Changes are a comin’, as Bob Dylan used to sing, and never was this concept actualized more than during the time of Jesus among His people!

What was the message for the original audience?

This is the question that may supply some distinction between the two parables. The new cloth was a parable teaching of an external patch on an unyielding garment. This parable speaks of a growing medium in an unyielding container.

There is a difference.

Consider the stresses on a unyielding bag when the pressure exceeds its limitations! It is an instantaneous explosion. (Sorry ’bout that but I am an engineer, so I tend to go anal at times!). The Greek word used for “burst” in this passage actually may be translated as “break forth”. The wine is gonna break forth! The wineskins ain’t gonna hold it back.

At the very least, the useful wineskin becomes unusable. Both parables speak of the original garment/wineskin being destroyed, and the new patch/wine being wasted.

But the difference is also to be seen in the growth of the new medium. The wine grows (or ferments) and nothing stops it. The patch of new cloth actually shrinks in relation to the old garment, which creates the stresses leading to future tears. (Again with bringing up the pressure / stresses thing, Carl!)

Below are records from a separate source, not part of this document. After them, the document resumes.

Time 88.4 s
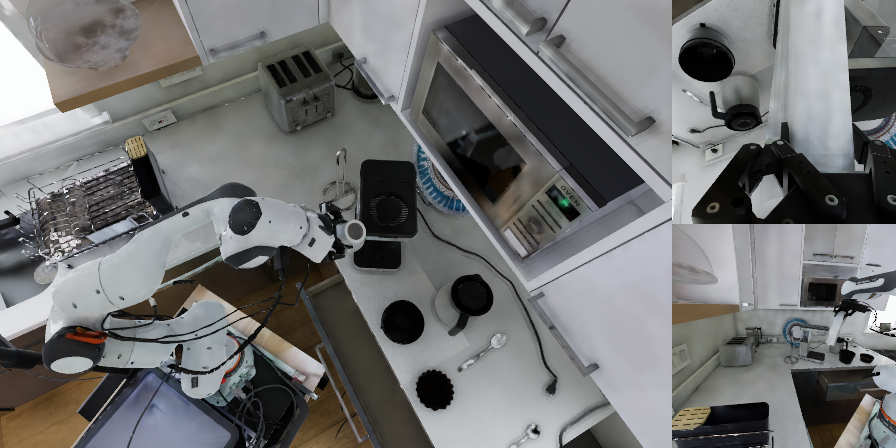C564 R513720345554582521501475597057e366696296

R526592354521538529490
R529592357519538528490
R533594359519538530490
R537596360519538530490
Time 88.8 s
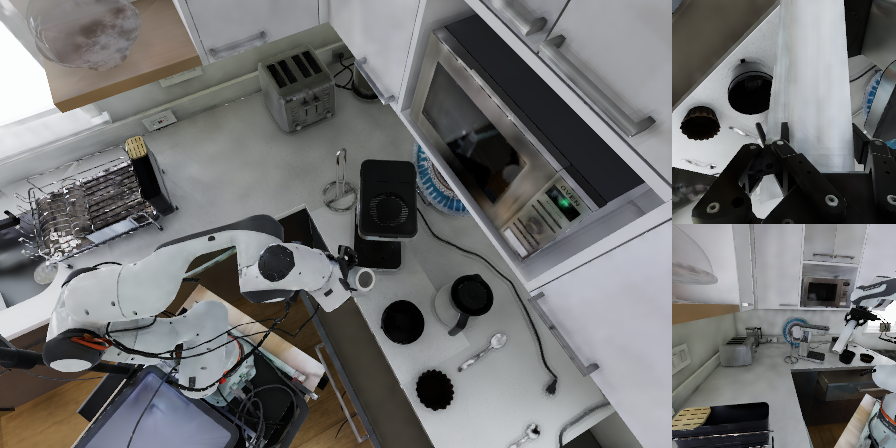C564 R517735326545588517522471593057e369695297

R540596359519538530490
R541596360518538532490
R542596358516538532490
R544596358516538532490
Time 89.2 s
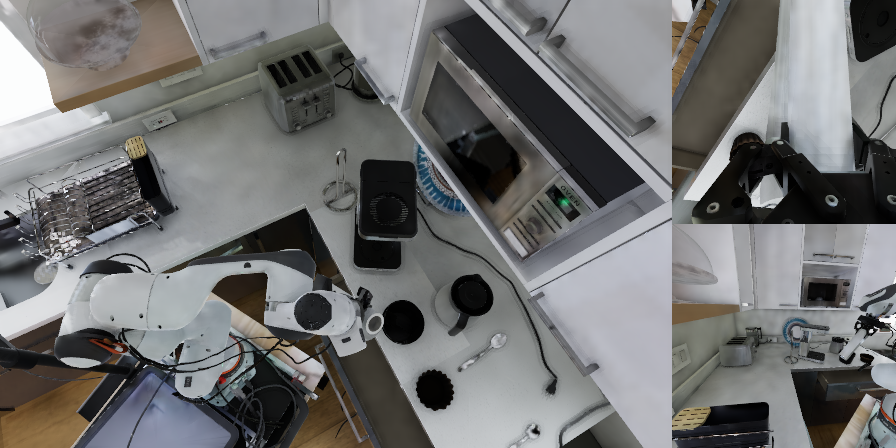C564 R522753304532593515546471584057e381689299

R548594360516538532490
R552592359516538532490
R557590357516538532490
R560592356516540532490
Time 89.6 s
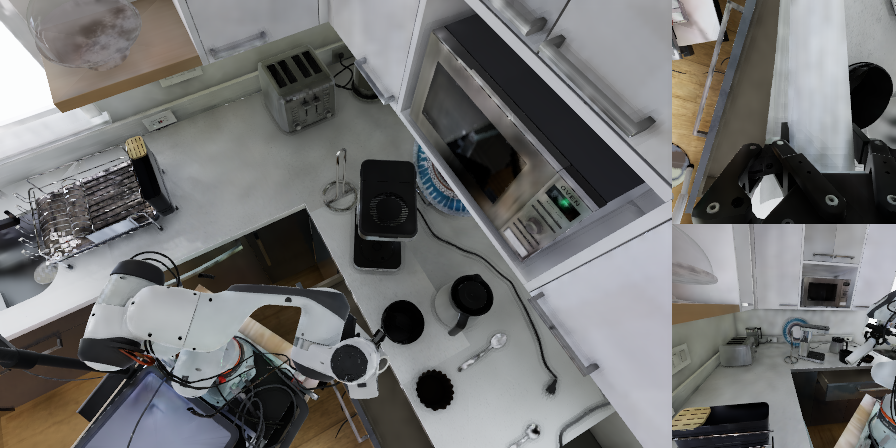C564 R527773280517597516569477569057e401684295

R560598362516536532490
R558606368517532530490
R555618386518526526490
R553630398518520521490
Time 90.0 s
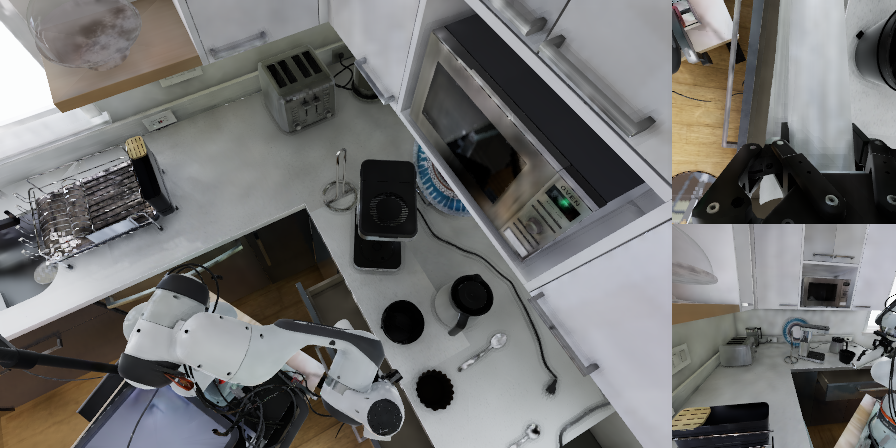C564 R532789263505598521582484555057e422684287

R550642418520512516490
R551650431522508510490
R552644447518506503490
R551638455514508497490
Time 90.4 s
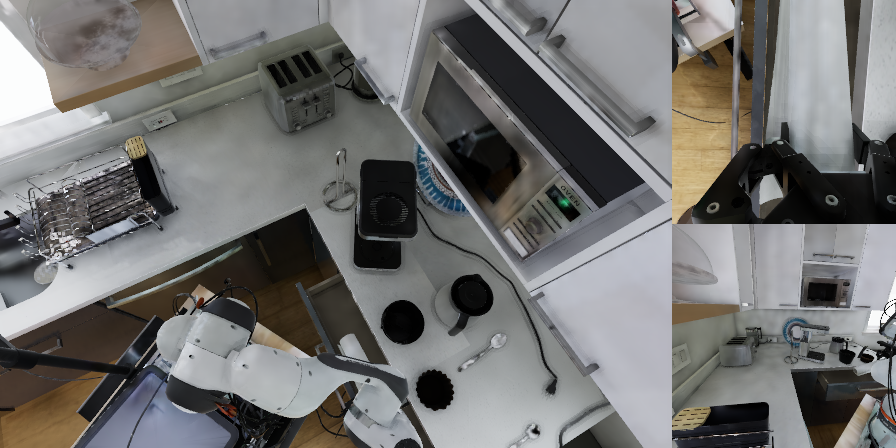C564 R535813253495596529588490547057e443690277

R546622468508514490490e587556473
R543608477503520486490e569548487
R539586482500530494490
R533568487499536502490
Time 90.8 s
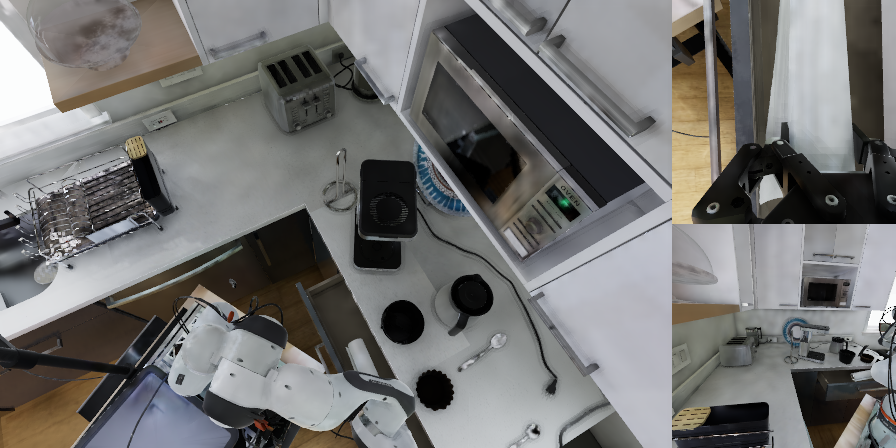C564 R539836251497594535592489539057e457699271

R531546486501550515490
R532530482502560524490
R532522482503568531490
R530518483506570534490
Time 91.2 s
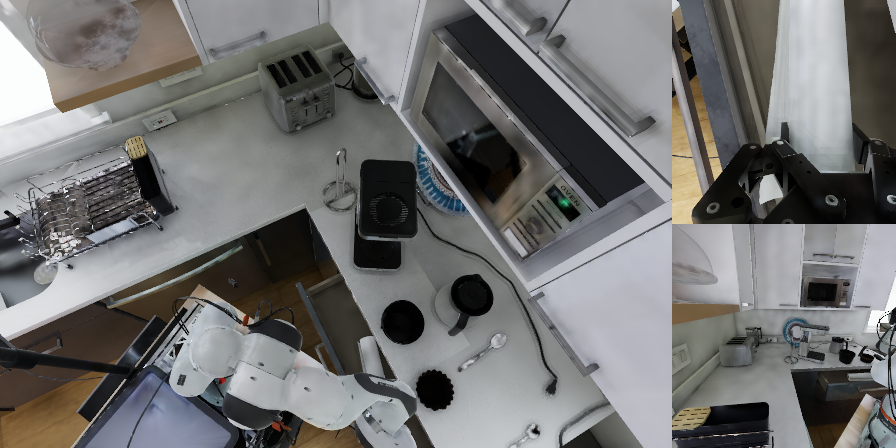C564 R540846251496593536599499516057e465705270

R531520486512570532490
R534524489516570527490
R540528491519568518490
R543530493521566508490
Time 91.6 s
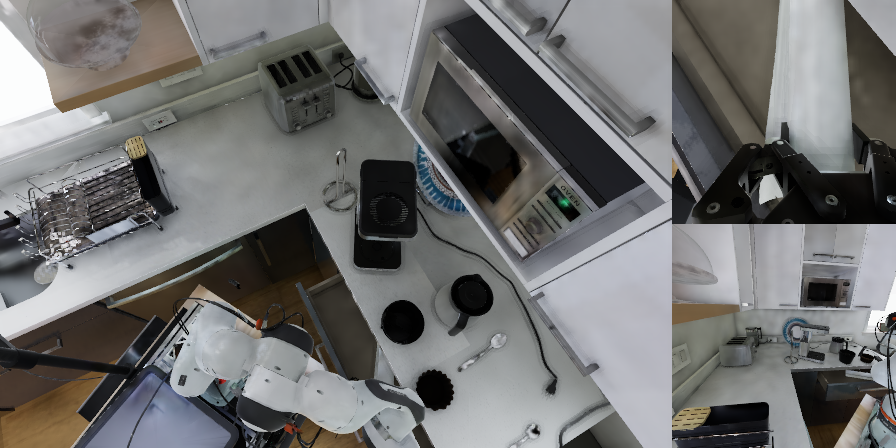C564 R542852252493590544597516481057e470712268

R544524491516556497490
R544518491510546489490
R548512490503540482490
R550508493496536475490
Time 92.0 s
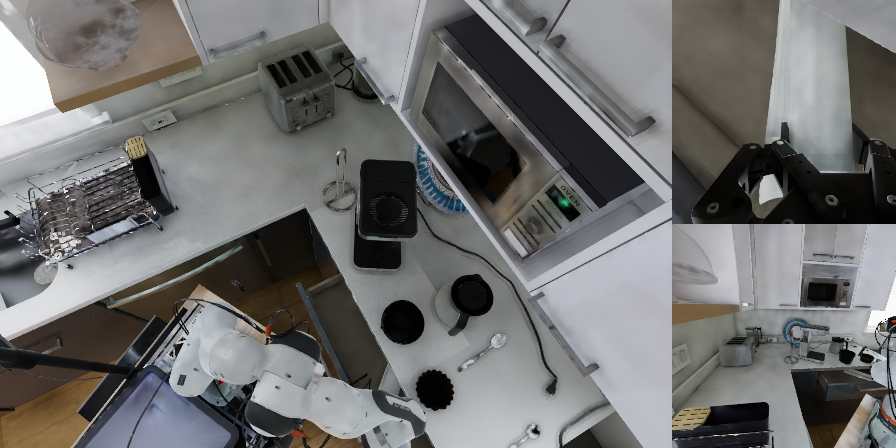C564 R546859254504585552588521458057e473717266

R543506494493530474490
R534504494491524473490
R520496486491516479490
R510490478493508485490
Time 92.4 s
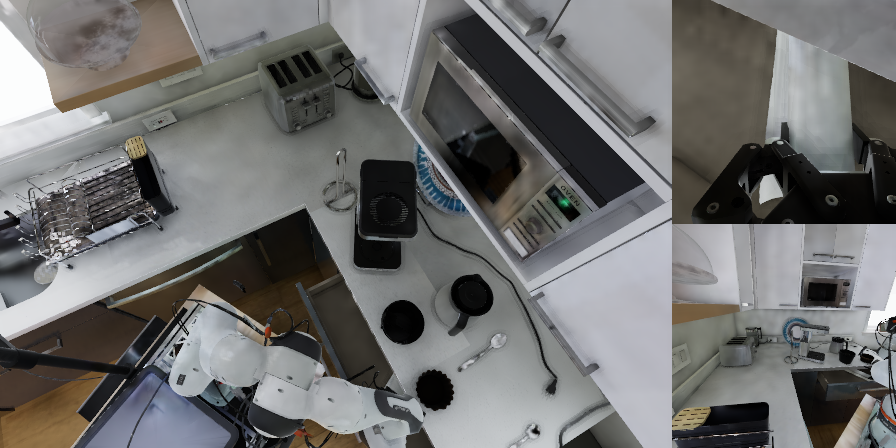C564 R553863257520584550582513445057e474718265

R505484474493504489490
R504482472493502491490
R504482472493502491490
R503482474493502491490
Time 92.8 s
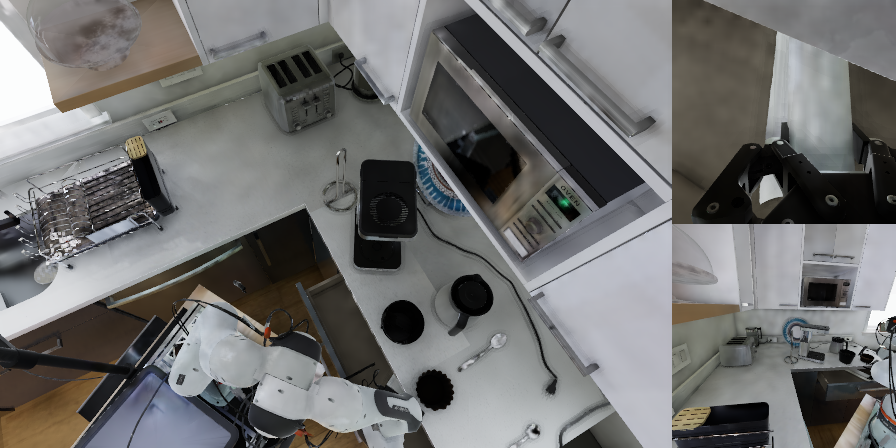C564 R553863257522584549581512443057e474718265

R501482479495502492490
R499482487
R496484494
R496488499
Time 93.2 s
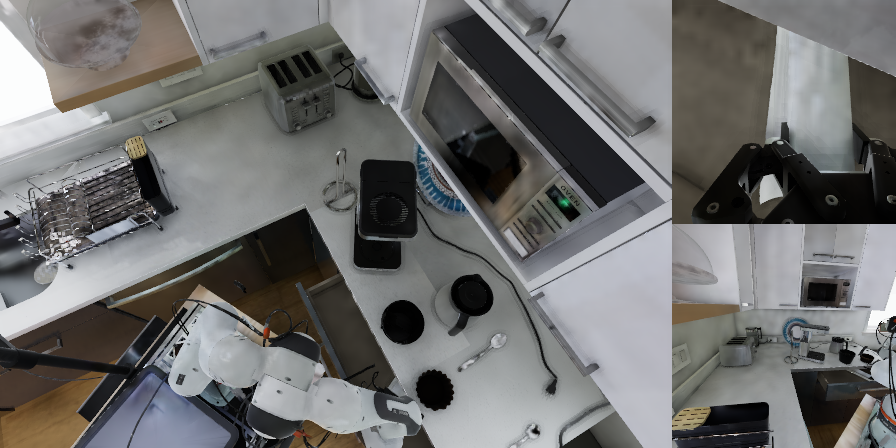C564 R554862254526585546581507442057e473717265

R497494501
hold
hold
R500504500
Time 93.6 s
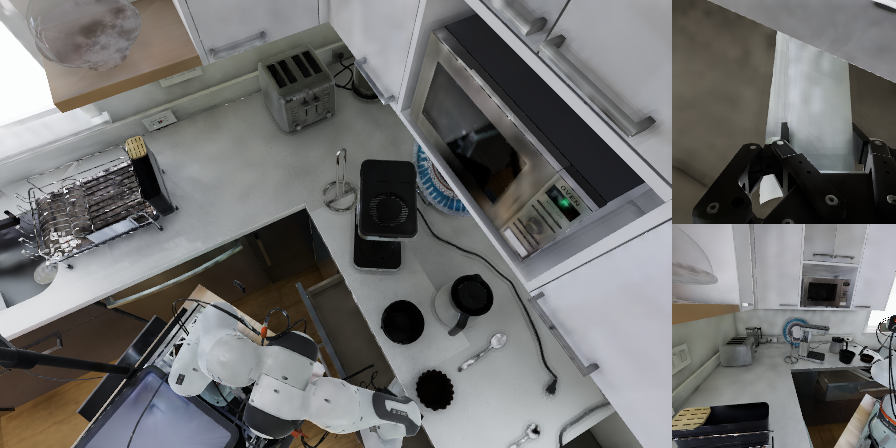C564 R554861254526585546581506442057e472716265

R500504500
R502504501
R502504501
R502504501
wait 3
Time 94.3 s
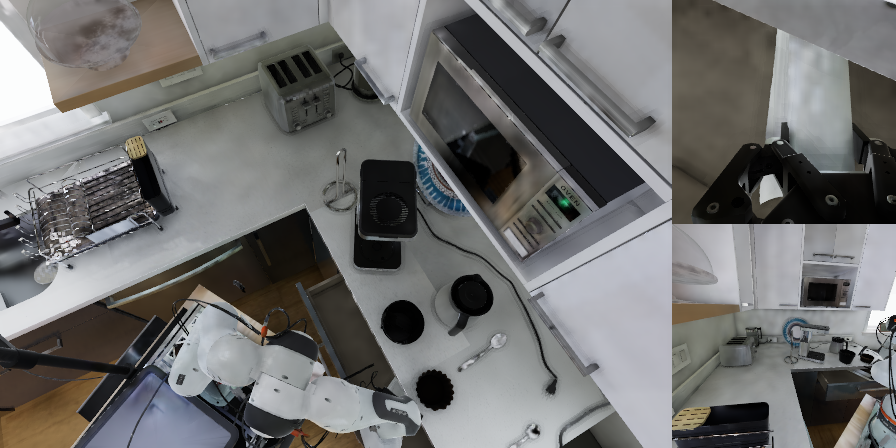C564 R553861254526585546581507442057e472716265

In the first parable, the New Covenant is compared to a shrinking material (the new cloth), and in this parable (the new wine), the New Covenant is compared to a growing medium.

The ramifications are kinda interesting in my mind! Let’s consider in the next question.

What is the message for us today?

In some ways the New Covenant causes a shrinking of obligations (at least seemingly to the religious man).

“Shrinking?”

Let me try to explain before you dismiss this thinking.

During the ministry of the Lord, the Sabbath became a huge issue between the Pharisees and the Master. Continually, the Master challenged the conventional wisdom of the currently accepted observance practices of the Sabbath. Check out my recent series Jesus on the Sabbath. It seems the Sabbath observance is an issue that is simplified in the New Covenant, that the Sabbath is a Person we can rest in. This is an incredible truth that I personally need to appropriate in my life.

The sabbath simpler, “smaller”? Kinda, but the reality is so much deeper!

One more example to consider.

For the first century church, much discussion was had over circumcision. To be in right relationship with the God of creation, the Old Testament directed the Jewish people to adopt circumcision as a sign of being the people of God. Many in the first century church fought to retain this obligation for the new covenant people of God, and yet the stories of the conversion of the Gentiles logically showed that physical circumcision did not make a difference. The New Covenant speaks of circumcision of the heart, and of the new life given to us a believers.

Physical circumcision simpler, “smaller”? Kinda, but the reality of heart circumcision is so much deeper.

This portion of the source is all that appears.